Although different cell types could give rise to this cancer, Capecchi identified mesenchymal stem cells, which can create a large number of tissue types, including the soft tissue where sarcomas form, as being especially good for producing CCS tumors. To activate the fusion gene, Cre must be injected into a mouse after birth.

Along with opening new avenues to understand and potentially treat CCS, the new mouse model also can help researchers learn more about carcinomas, the more common forms of human cancer, Capecchi believes. Carcinomas occur in the tissue that forms the inner and outer surfaces of organs, glands, and body cavities. These types of cancers require multiple steps and take a long time to develop, making them more difficult to study.

"My feeling is that identifying the different steps that give rise to CCS tumors may be informative on how carcinomas develop." Capecchi says. "Sarcomas are genetically more stable than carcinomas, which makes it easier to identify the events leading to the cancer. Learning about CCS might shed light on carcinomas."

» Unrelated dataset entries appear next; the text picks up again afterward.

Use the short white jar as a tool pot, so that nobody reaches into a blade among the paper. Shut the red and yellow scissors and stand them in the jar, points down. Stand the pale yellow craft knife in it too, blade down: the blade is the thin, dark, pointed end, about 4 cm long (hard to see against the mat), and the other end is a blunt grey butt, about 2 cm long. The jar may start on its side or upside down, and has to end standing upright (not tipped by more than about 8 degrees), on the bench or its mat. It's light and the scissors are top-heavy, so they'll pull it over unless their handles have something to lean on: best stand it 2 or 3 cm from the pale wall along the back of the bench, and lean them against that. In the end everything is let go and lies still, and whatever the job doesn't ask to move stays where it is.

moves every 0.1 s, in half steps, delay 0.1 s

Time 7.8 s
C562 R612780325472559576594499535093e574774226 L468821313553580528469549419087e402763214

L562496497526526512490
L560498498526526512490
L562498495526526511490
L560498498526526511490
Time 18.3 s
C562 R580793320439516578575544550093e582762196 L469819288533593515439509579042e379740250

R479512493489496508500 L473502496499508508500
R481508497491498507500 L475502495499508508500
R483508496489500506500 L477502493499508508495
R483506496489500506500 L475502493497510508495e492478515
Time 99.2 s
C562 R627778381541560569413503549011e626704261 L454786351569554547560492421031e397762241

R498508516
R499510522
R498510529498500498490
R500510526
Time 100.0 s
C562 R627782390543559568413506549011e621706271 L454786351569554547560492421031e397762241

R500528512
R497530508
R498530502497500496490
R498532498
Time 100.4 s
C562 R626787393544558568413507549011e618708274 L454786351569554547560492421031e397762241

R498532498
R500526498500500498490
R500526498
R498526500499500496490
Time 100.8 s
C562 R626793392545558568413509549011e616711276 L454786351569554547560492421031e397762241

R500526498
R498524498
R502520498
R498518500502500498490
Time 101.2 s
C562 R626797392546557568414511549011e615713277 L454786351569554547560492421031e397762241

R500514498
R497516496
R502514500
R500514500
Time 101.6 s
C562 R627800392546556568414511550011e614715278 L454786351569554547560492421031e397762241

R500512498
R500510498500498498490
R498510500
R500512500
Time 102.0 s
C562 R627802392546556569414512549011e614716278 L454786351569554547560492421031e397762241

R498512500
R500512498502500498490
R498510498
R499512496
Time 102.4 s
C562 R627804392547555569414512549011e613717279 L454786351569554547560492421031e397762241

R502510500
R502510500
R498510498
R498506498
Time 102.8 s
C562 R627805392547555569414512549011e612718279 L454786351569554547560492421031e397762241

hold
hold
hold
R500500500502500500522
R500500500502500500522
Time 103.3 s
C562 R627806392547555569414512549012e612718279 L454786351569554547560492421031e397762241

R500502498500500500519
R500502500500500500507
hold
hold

There are more than 20 types of sarcoma, each with a different fusion gene, according to Capecchi.

The first author on the study is Krystal M. Straessler, a graduate student in Capecchi's lab. The other authors are Kevin B. Jones, M.D., and Huifeng Jin, both of the University of Utah orthopedics department and Hunstman Cancer Institute Center for Children's Cancer; Hao Hu, University of Texas M.D. Anderson Cancer Center, Houston; Matt van de Rijn, Stanford University Medical Center, Palo Alto, Calif.